E poi lo incontro a Cannes, le ore piccole al Blue Café, lunghi parlari leggeri e profondi, mentre la Croisette diventa deserta e dal mare spira una brezza fresca. Poi Milano dove mi racconta per filo e per segno La petite vendeuse de Soleil, che girerà l’anno seguente. Una sceneggiatura perfetta, visiva, che ritroverò assolutamente fedele nel magnifico film.
Sempre a Milano, mostro un mio documentario al Festival. Sono le prime ore del pomeriggio, è la seconda proiezione, c’è poca gente, me lo aspettavo. La proiezione finisce e seduto nelle poltrone dell’ultima fila c’è lui, che ha seguito tutto con amorosa attenzione. Mi abbraccia, mi gratifica con i suoi commenti e per me è come ricevere l’Oscar.

Parigi, dove mi guida a un ristorante africano vicino alla Gare de Lyon, pieno di amici e di musica, e infine a Locarno, il nostro ultimo incontro. L’ultimo gin tonic bevuto insieme, ma Djibril è silenzioso e guarda nel vuoto. Mi sembra smagrito e mi si stringe il cuore, quasi la premonizione di una morte annunciata.
Ma non voglio ricordarlo così, voglio ricordarlo nel momento forse più bello della nostra amicizia, quando mi fa da guida a Dakar.
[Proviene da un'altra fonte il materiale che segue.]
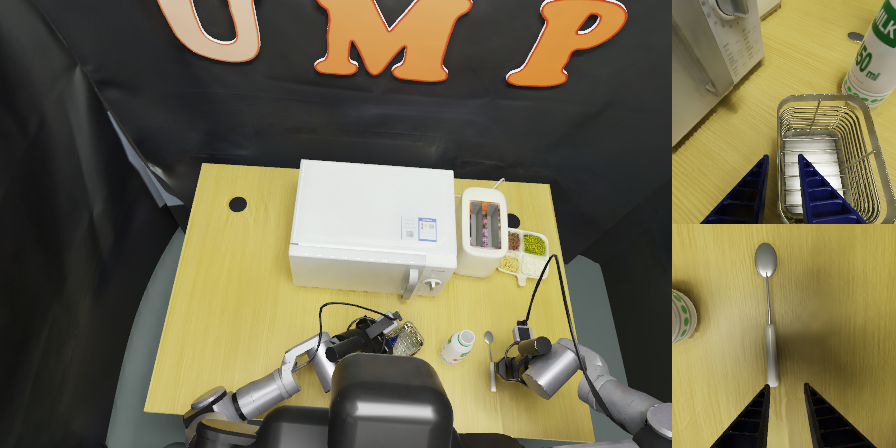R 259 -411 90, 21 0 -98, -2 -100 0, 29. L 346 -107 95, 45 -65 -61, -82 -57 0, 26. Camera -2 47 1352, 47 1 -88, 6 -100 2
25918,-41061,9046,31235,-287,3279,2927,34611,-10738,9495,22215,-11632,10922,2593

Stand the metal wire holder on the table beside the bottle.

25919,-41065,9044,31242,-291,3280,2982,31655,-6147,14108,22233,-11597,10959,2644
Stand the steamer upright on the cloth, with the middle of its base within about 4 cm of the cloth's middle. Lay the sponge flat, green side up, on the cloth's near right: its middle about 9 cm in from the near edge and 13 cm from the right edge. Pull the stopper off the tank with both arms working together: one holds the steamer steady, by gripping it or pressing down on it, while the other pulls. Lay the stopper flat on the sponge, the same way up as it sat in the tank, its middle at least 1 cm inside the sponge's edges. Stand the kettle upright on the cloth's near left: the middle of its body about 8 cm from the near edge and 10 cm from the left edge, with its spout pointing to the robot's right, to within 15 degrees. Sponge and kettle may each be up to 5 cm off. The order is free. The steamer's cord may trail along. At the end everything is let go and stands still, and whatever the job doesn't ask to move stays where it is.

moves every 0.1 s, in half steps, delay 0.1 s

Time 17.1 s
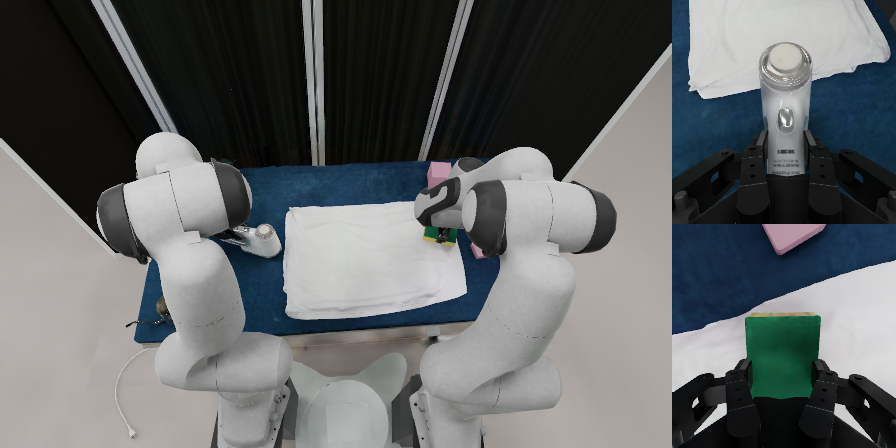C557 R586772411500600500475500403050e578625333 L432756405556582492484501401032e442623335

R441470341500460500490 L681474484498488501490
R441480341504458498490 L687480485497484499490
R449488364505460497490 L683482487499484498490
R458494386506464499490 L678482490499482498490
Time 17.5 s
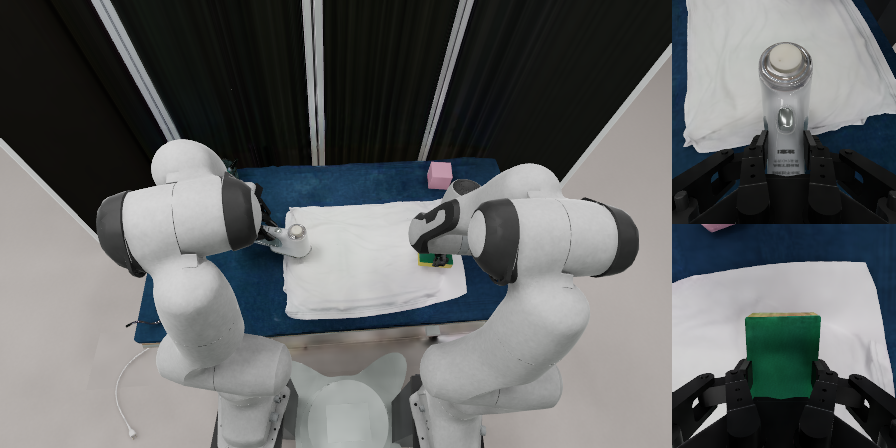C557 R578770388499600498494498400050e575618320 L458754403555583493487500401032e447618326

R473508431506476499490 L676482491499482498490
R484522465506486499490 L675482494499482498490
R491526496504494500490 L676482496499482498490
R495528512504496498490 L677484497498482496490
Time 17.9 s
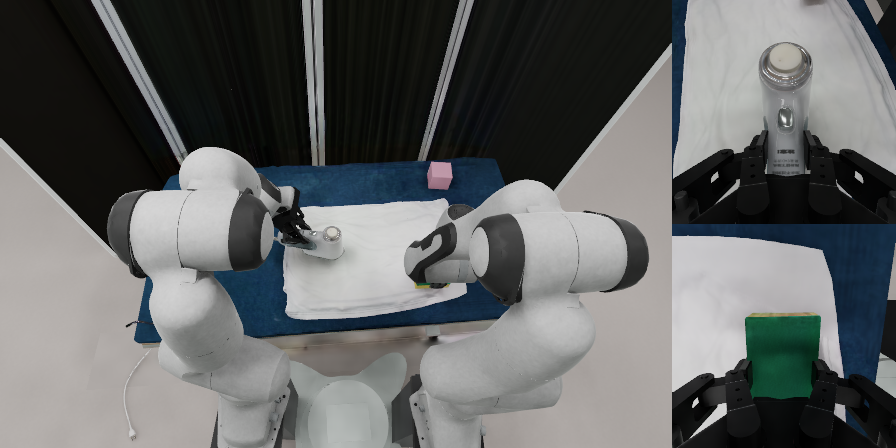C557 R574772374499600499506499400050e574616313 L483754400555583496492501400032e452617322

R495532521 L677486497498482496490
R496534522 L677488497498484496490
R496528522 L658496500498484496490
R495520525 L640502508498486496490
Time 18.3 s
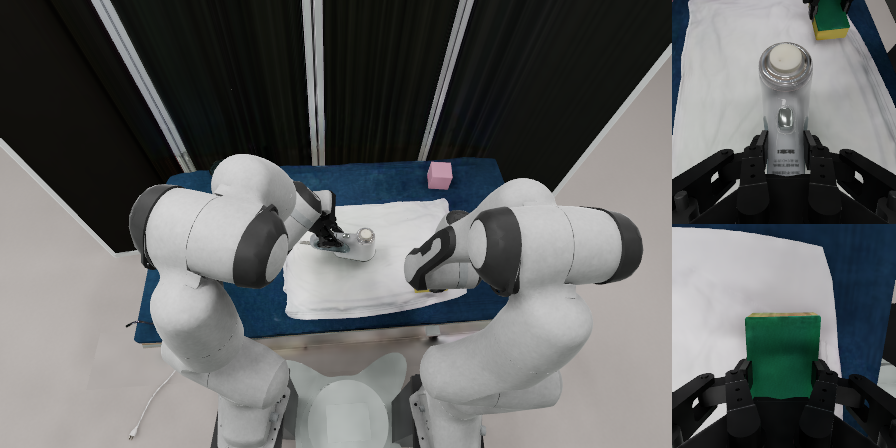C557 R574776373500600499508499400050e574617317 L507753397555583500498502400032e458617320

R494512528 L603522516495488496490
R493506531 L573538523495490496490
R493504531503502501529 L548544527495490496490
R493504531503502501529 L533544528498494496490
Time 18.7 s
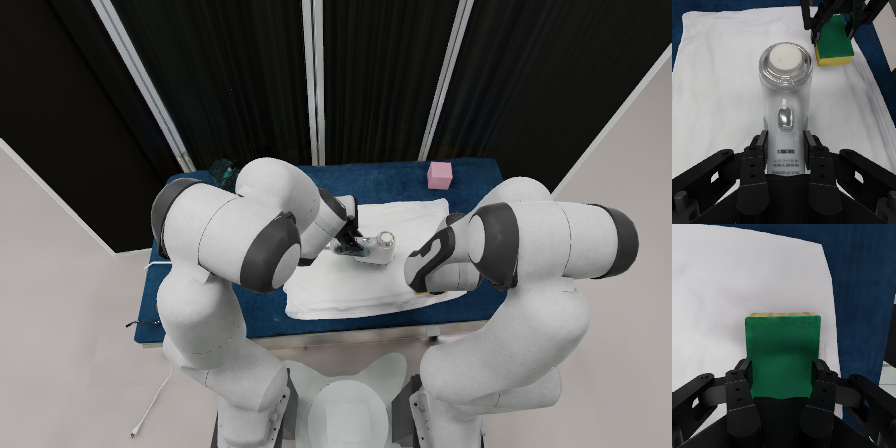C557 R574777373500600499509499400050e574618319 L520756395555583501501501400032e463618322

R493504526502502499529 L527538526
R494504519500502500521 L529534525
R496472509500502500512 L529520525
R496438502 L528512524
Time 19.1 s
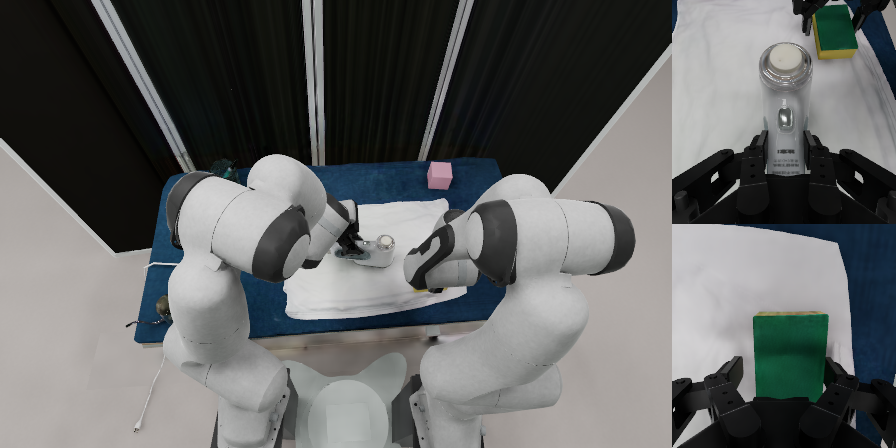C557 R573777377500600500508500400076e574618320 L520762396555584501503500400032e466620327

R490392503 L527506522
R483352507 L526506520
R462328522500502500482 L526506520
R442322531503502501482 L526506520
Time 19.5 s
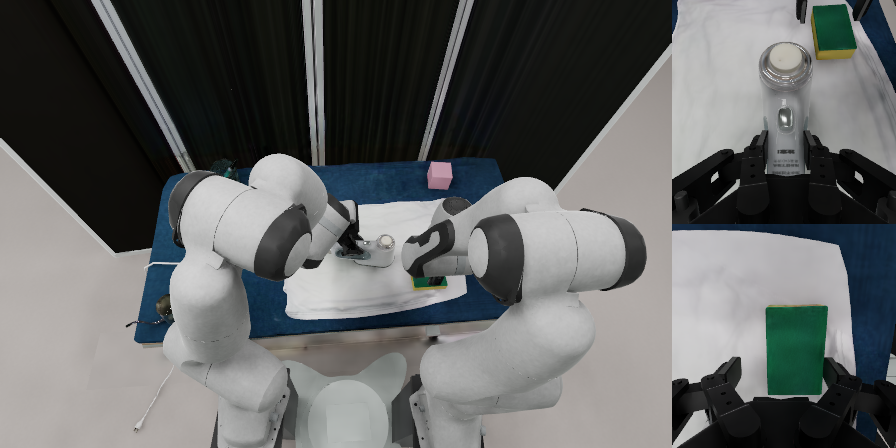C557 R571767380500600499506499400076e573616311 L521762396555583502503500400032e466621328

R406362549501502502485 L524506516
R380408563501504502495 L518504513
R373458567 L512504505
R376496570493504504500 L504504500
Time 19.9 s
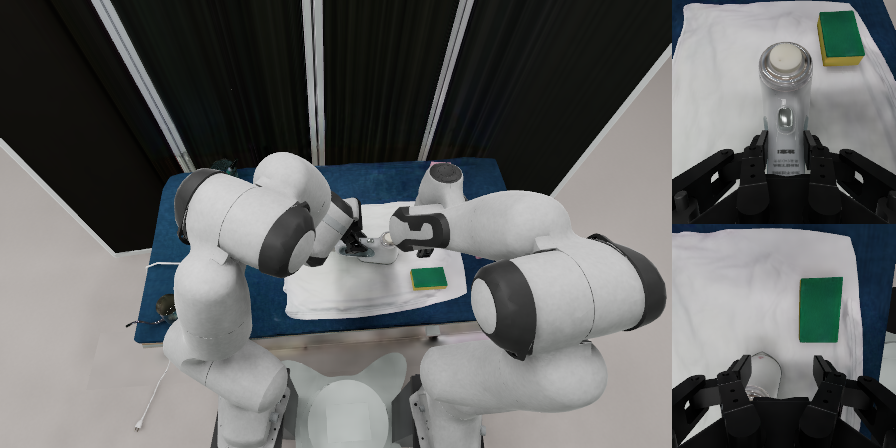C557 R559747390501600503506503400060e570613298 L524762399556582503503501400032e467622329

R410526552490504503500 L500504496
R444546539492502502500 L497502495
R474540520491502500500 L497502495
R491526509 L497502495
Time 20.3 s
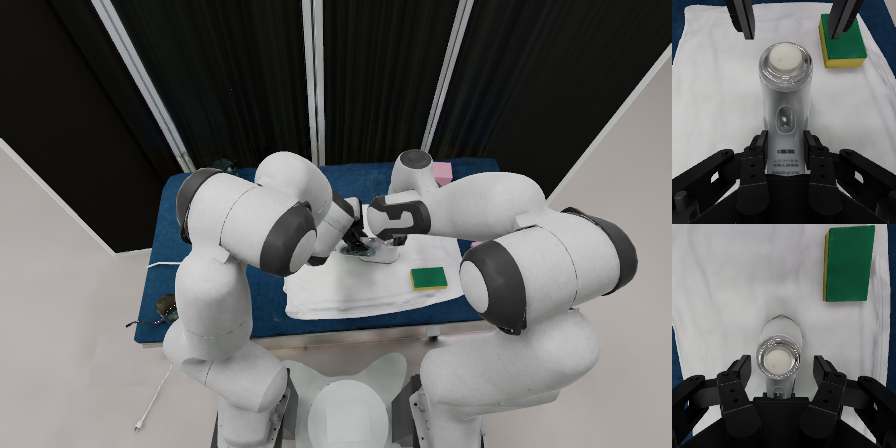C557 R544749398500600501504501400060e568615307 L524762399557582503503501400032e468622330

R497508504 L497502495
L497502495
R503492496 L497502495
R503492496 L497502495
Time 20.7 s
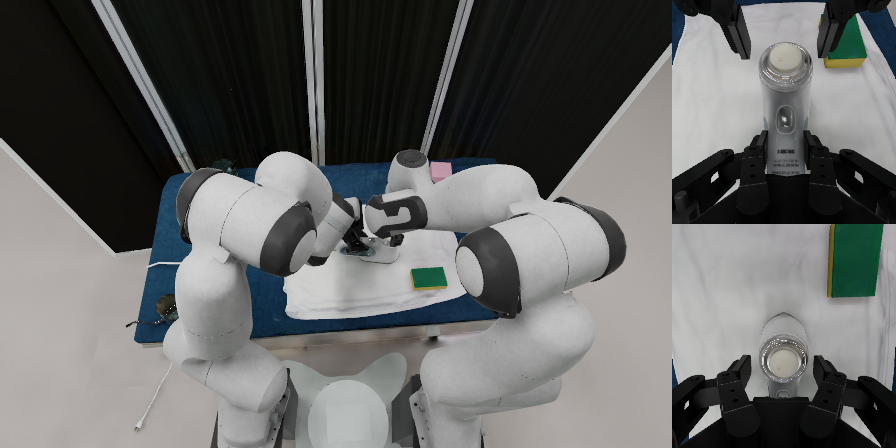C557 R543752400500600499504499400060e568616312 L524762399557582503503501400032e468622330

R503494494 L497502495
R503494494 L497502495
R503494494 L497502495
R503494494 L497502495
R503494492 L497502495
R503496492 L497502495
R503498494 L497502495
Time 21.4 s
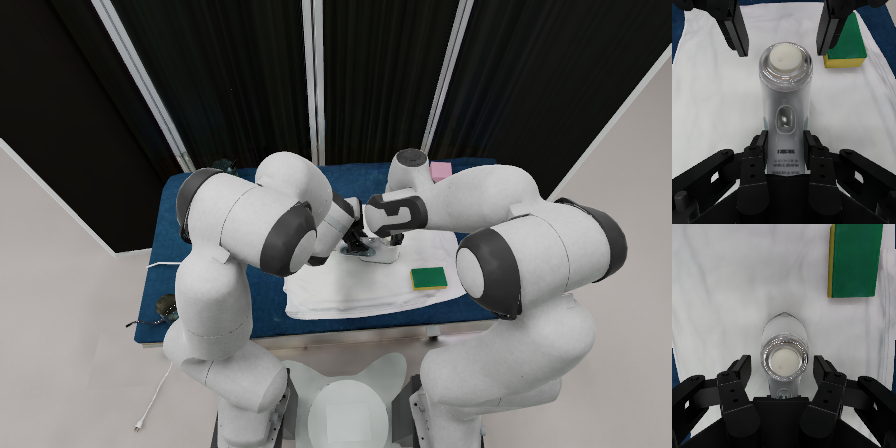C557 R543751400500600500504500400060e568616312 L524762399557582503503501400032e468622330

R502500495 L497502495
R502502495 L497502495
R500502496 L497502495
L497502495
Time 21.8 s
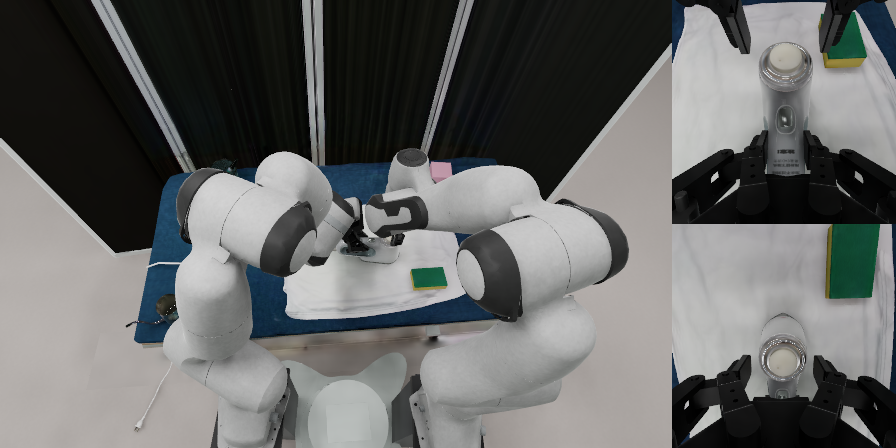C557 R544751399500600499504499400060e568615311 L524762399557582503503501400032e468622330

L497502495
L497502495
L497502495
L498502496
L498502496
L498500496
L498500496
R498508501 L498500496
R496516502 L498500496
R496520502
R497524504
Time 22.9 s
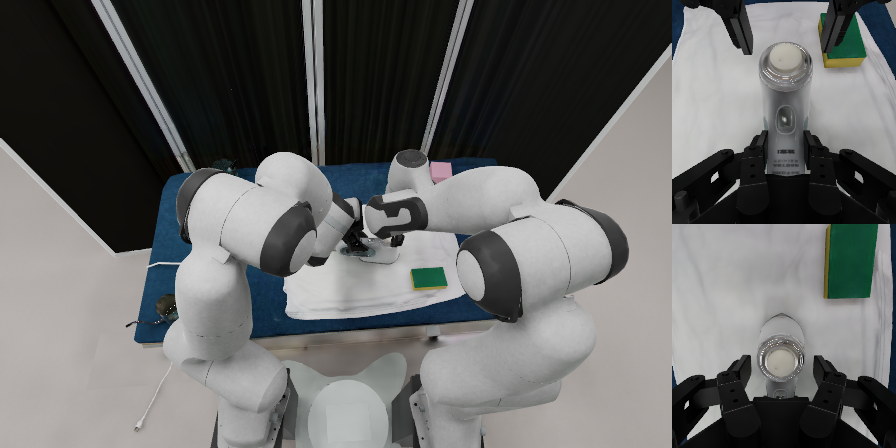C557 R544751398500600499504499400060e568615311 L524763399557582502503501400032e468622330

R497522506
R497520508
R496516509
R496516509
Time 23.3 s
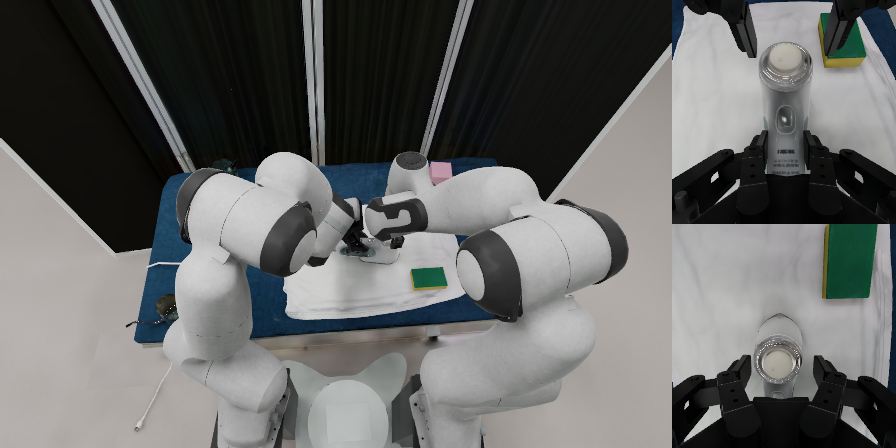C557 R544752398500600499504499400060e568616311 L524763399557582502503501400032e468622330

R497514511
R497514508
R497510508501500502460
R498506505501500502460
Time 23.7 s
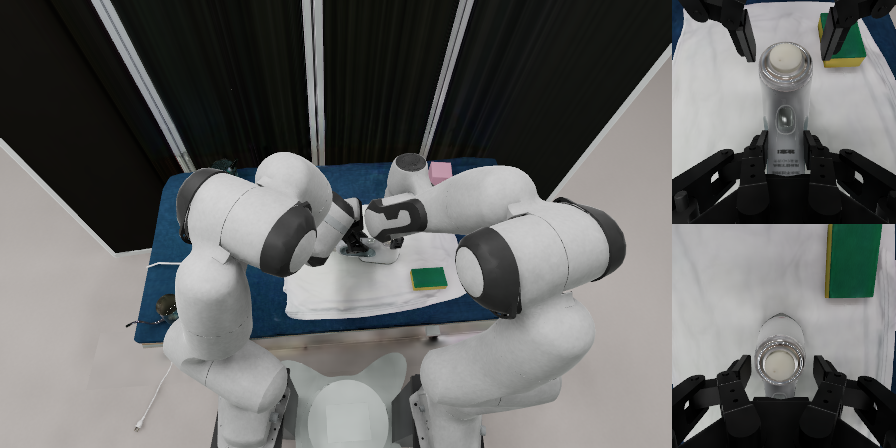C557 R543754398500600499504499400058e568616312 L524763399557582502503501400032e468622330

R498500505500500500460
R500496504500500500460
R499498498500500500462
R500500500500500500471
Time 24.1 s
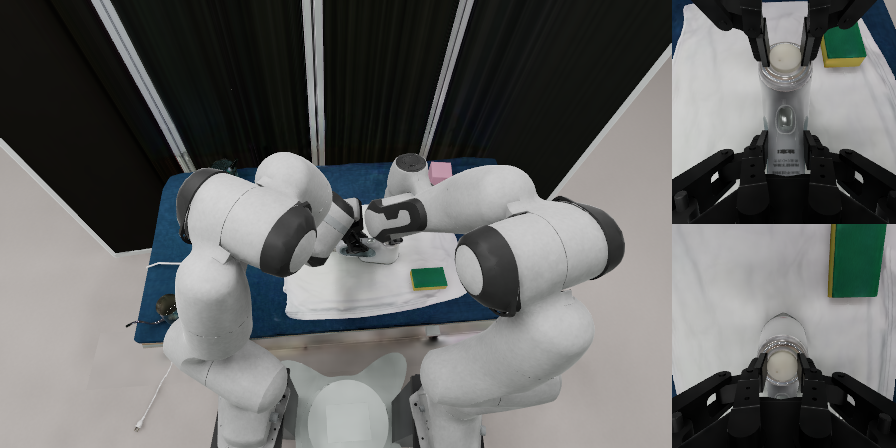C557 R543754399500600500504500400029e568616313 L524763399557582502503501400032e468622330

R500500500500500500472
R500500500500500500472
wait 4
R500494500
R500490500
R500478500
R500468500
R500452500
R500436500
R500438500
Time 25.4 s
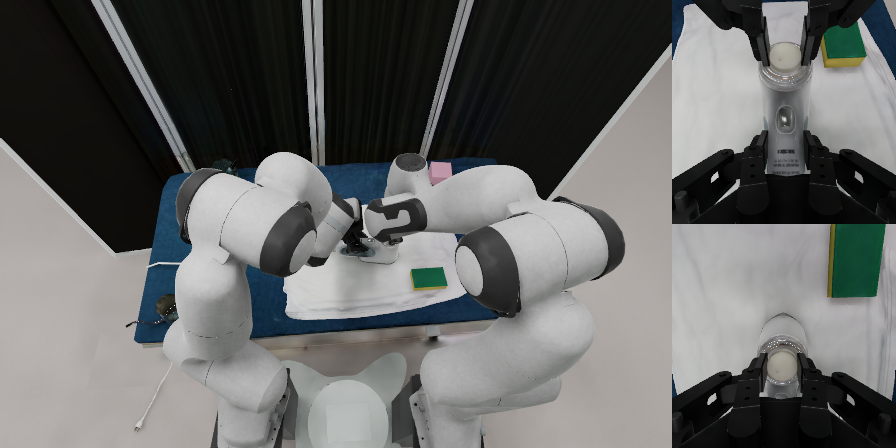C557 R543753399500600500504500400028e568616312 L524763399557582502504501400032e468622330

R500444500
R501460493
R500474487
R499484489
In giro sulla quattro per quattro del film di Hyènes, un itinerario pazzesco, “made by Djibril”, che mi farà amare per sempre Dakar e la sua isola-rifugio. Andiamo a incontrare i due protagonisti di Touki Bouki, Mory e Anta, ormai adulti e le emozioni si susseguono ininterrotte per tutto il giorno.
Così voglio ricordare Djibril, con la felicità e l’ebbrezza di quel giorno, che con il tempo non muoiono.